The objectors have filed cross-errors, contending that the court erred in overruling objections filed by them. We will consider first the objection sustained by the trial court.

The estimate of the cost of the improvement in the resolution of the board of local improvements was: “Court costs and other lawful expenses not in excess of six per cent of the estimated cost of said improvement, $1651.” Section 4 of the ordinance provided: “That the improvement herein provided for, and the whole cost of said improvement, including the sum of seventeen hundred six and no/ioo dollars, being the amount included in the estimate of said engineer of the board of local improvements, hereto attached, as the court costs and other lawful expenses as provided for by section ninety-four (94) of an act entitled ’An act concerning local improvements,’ approved June 14, 1897, as amended, be paid for by special assessment to be levied upon the property specially benefited, to the amount that the same may be legally assessed therefor, in accordance with the act of the General Assembly of the State of Illinois, entitled ‘An act concerning local improvements,’ approved June 14, 1897, and amendments thereto.” It was objected that this difference of $55 constituted a willful and substantial variance between the resolution and the ordinance.
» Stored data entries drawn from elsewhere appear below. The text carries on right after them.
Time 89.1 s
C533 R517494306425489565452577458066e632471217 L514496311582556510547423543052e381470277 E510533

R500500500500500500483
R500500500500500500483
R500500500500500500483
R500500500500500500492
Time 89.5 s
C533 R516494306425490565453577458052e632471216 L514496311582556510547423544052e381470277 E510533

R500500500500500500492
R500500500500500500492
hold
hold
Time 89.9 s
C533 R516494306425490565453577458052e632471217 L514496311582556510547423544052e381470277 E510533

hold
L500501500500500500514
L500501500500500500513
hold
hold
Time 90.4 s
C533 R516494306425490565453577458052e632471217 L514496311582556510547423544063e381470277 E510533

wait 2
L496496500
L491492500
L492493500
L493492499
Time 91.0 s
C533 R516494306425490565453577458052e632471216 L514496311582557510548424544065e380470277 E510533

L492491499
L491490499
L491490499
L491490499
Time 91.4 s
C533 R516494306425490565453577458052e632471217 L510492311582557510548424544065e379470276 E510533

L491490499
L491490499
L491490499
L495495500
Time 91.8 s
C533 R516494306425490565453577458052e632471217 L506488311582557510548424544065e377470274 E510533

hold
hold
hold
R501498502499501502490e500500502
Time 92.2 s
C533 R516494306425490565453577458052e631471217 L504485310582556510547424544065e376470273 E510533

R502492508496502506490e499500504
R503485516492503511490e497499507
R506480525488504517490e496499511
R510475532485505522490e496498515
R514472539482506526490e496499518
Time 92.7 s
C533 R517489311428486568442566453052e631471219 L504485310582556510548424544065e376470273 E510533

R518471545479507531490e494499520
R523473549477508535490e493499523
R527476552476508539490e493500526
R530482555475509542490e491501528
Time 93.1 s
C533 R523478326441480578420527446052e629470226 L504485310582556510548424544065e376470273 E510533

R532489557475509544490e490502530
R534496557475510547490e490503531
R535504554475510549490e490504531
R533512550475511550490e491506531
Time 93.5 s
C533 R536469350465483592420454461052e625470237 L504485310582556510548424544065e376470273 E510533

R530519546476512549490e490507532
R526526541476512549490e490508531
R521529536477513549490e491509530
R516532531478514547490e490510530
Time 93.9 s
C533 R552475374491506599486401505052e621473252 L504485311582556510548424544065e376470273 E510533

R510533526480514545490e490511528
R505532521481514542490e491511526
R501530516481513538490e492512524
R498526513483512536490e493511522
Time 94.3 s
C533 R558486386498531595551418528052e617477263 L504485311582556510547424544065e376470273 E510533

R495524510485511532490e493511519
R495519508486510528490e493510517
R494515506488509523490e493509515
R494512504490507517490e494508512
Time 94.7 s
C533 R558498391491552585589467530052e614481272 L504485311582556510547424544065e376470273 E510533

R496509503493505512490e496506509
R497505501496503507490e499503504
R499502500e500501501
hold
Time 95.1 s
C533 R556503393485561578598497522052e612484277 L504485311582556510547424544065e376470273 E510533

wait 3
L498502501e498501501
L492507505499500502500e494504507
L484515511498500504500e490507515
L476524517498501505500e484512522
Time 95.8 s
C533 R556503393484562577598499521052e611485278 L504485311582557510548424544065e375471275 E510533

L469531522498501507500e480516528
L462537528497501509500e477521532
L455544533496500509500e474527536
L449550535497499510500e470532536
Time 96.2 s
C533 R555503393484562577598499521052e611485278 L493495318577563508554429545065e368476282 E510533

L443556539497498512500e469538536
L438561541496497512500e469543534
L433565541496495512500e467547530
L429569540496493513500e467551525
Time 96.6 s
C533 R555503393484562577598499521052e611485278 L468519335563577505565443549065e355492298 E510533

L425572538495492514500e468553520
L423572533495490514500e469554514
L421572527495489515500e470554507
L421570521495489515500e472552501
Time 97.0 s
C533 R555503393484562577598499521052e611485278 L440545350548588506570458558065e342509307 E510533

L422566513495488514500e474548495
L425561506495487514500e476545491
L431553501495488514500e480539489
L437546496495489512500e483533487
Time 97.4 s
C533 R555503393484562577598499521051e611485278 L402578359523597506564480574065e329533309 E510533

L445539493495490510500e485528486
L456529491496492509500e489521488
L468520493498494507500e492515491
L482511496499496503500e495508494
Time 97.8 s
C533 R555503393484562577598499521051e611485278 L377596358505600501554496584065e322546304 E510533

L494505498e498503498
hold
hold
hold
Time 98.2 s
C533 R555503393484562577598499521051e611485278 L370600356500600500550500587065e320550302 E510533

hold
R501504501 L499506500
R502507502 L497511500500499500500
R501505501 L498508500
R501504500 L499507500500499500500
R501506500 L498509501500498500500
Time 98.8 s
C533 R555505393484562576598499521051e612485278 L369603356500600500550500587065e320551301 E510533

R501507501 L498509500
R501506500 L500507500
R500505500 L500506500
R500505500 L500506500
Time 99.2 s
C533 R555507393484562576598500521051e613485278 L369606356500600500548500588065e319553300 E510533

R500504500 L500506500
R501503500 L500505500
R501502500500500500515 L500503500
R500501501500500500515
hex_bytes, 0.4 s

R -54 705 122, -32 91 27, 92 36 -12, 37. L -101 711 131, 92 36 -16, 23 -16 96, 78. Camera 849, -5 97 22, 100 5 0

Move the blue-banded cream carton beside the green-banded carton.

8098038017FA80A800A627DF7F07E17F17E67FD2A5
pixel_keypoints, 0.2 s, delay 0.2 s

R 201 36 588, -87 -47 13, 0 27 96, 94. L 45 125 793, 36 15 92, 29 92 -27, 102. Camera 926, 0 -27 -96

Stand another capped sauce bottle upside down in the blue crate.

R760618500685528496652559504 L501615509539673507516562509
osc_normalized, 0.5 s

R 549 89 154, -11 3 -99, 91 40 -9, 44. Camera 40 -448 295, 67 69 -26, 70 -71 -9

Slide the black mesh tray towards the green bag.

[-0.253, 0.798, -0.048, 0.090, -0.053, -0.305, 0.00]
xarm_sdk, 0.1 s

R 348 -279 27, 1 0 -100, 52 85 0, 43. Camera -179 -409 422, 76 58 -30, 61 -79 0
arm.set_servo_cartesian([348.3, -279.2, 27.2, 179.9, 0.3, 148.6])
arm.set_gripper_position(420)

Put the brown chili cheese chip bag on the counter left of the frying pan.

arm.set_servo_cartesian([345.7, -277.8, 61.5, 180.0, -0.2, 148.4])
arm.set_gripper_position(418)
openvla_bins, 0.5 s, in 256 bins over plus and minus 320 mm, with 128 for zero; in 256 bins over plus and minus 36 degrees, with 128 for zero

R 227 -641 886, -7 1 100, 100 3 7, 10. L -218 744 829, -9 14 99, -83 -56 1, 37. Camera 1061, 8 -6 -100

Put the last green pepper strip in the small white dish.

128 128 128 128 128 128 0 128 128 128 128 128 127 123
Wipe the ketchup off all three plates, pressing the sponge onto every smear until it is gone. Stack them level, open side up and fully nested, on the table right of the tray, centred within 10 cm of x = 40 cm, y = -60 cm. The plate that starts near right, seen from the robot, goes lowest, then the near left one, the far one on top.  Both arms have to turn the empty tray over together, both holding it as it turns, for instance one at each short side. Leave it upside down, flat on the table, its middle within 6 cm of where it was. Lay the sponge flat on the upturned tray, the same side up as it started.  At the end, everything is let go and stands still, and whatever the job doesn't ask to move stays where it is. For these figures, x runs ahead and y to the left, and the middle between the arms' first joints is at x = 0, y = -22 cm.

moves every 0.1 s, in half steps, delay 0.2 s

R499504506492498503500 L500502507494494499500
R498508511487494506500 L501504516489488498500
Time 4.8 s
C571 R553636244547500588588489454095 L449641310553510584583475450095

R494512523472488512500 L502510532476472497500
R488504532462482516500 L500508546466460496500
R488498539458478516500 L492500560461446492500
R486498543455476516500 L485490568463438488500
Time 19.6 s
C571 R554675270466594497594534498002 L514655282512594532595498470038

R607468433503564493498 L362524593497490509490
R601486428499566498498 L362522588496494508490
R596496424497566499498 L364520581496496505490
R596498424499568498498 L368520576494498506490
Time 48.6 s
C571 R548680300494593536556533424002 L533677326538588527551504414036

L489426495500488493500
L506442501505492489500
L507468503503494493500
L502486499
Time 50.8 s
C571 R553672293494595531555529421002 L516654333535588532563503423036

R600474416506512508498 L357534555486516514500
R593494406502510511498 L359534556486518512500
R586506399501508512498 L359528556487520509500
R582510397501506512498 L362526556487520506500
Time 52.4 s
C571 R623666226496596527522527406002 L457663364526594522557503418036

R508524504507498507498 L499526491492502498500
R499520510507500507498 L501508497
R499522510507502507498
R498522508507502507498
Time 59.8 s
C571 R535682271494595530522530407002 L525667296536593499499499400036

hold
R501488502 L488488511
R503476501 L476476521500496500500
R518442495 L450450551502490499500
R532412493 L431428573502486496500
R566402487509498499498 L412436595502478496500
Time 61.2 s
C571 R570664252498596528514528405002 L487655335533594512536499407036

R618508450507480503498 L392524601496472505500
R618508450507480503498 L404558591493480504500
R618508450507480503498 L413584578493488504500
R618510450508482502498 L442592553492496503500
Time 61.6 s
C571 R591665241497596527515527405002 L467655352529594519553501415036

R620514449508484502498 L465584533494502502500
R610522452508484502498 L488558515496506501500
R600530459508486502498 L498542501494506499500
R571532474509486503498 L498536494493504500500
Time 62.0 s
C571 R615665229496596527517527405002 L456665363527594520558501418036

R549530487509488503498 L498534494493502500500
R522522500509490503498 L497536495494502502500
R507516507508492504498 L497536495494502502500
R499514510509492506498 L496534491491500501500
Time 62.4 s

The total cost of the improvement as shown by the estimate is $29,220, including the sum of $1651. Section 94 of the Local Improvement act (Smith’s Stat. 1923, p. 351,) provides that in cities, towns and villages having a population of less than 100,000, such city, town or village “may in and by the ordinance providing for the assessment prescribed, provide that a certain sum, not to exceed six percentum of the amount of such assessment,” shall be applied toward the payment of the cost of making and collecting the assessment. While it is the rule that a substantial variance between the estimate and the ordinance vitiates the latter, (Gardner v. City of Chicago, 224 Ill. 254; Clarke v. City of Chicago, 185 id. 354;) the matter of costs and expenses of the proceeding is fixed by statute, and the city council has power to pass an ordinance providing that such costs and expenses shall be paid by special assessment up to the statutory limit of six per cent, and the provision of the ordinance was not illegal except as to the excess above six per cent. (Village of River Forest v. Cummings, 261 Ill. 228.) It was therefore error on the part of the court to sustain the objection to the ordinance except as to the $55 in excess of six per cent of the cost of the improvement, and it was error to dismiss the petition on that ground.

We come, then, to consider the cross-errors assigned by appellees. In their first objection they set out that the ordinance was not properly passed by the city council. It appears from the record that on April 21, 1924, the ordinance was presented to the city council, and at that time a motion was made by one of the aldermen to reject the same, and by a vote of 12 to 2 the ordinance was rejected. Nothing further appears to have been done at this meeting of the city council, but at a later meeting, which appellees say is the second subsequent meeting, held on May 19, 1924, alderman Hertz, one of the two aldermen who voted against the rejection of the ordinance at the meeting of April 21, made a motion that the city council reconsider its vote by which the ordinance was rejected. The records of the city clerk’s office show that this motion was carried, though no roll call appears to have been taken on the same. A motion was then made and carried to suspend the rules and put the ordinance on its passage. This motion prevailed. A vote was taken on the ordinance and it was declared passed. Appellees contend that the vote on May 19 to reconsider the action rejecting the ordinance came too late; that such action had become final and the city council did not have authority to pass the ordinance on reconsideration at a later meeting.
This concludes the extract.